A social security disability claimant bears the ultimate burden of proof on the issue of disability. See Richardson v. Heckler, 750 F.2d 506, 509 (6th Cir.1984). However, once a claimant makes out a prima facie case that he cannot perform his usual work due to his disability, the burden of proof then shifts to the Secretary to show that there is work in the national economy which the claimant can perform. See Martonik v. Heckler, 773 F.2d 236, 239 (8th Cir.1985); Allen v. Califano, 613 F.2d 139, 145 (6th Cir.1980). The Secretary must prove that having considered the claimant's present job qualifications, such as age, experience, education, and physical capacity, and the existence of jobs to match those qualifications, the claimant retains the capacity to perform a different kind of job. See Young v. Secretary of Health and Human Services, 925 F.2d 146, 148 (6th Cir.1990); Moon v.
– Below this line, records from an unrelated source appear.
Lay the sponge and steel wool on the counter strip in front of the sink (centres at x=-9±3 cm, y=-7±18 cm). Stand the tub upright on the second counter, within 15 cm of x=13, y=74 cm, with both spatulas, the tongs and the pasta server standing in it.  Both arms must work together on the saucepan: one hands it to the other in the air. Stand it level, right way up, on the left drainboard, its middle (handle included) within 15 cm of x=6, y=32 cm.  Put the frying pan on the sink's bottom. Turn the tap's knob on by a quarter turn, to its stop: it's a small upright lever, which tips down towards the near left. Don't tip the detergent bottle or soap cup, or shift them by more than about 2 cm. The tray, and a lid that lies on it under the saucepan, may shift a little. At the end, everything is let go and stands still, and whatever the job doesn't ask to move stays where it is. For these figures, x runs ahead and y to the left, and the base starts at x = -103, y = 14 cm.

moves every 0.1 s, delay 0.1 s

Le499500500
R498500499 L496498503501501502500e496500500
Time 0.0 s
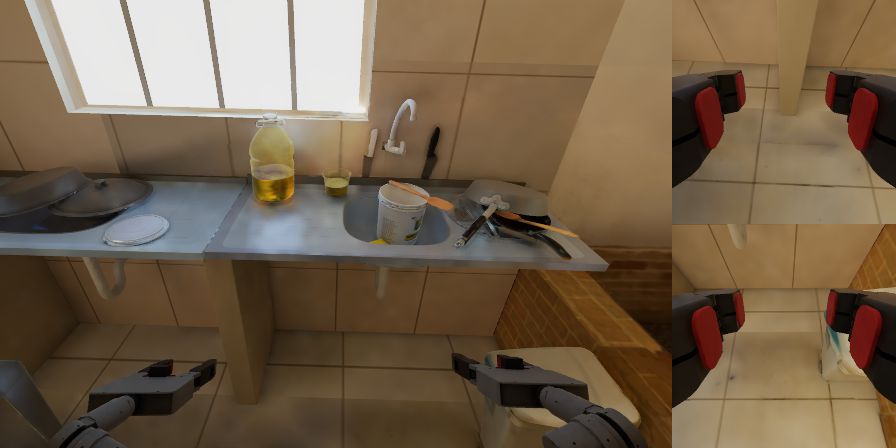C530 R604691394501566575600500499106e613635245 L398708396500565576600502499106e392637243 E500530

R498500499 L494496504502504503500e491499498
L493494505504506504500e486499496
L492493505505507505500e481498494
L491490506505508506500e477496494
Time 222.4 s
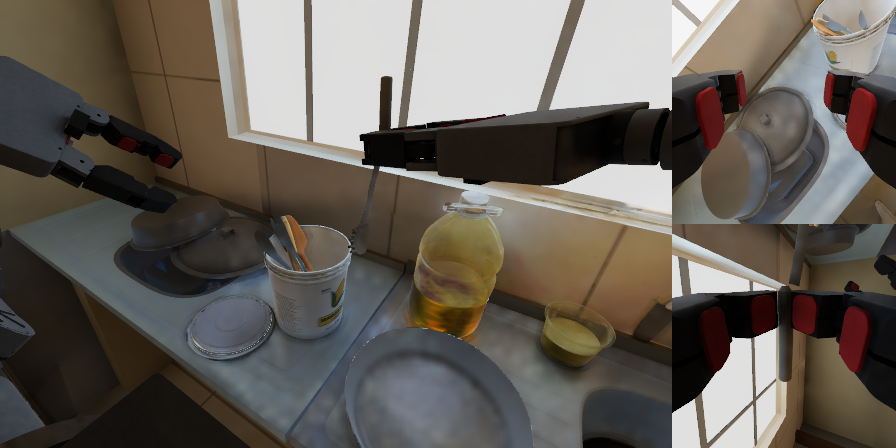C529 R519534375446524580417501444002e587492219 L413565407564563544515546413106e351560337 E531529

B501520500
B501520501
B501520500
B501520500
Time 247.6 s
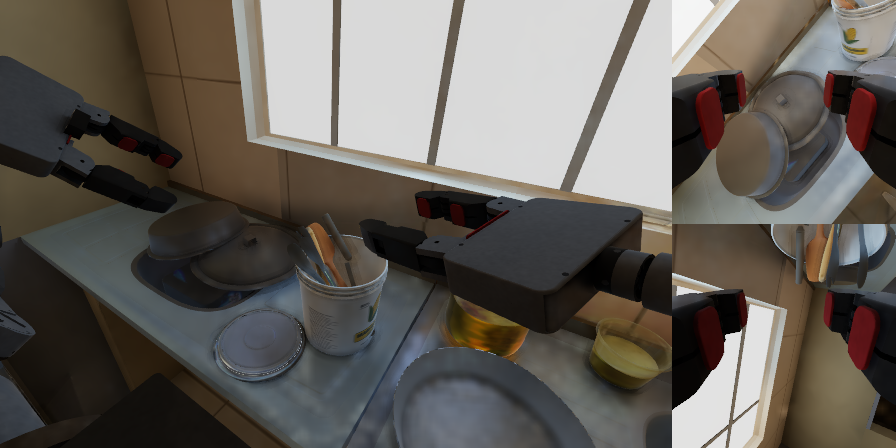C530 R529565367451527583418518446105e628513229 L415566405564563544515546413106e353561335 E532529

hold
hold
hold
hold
Sullivan, 923 F.2d 1175, 1181 (6th Cir.1990).

9

On occasion, the Secretary can satisfy his burden by relying on the medical vocational guidelines; however, where a claimant's functional limitations do not fit the pattern of the medical vocational guidelines, the testimony of a vocational expert may be used to satisfy the Secretary's burden of proof regarding the availability of jobs which claimant could perform. Young, 925 F.2d at 148-49. The grids are not fully applicable if the claimant suffers from a significant nonexertional impairment. See Damron v. Secretary of Health and Human Services, 778 F.2d 279, 282 (6th Cir.1985). A vocational expert is generally consulted where a claimant has significant nonexertional limitations. See Buck v. Bowen, 885 F.2d 451, 455 (8th Cir.1989); Polny v. Bowen, 864 F.2d 661, 663-64 (9th Cir.1988). The testimony of a vocational expert must be based on a hypothetical question which accurately portrays the claimant's physical and mental impairments. See Varley v. Secretary of Health and Human Services, 820 F.2d 777, 779 (6th Cir.1987).

10

After a thorough review of the considerable record, in light of all of claimant's arguments, we conclude that, as stated in the district court's well-reasoned opinion, substantial evidence supports the ALJ's findings that claimant is not entitled to disability insurance benefits. Since the ALJ's findings have become the opinion of the Secretary, substantial evidence, therefore, supports the Secretary's denial of the claim for Social Security disability benefits.

III.

11

Accordingly, the Secretary's denial of benefits is hereby AFFIRMED.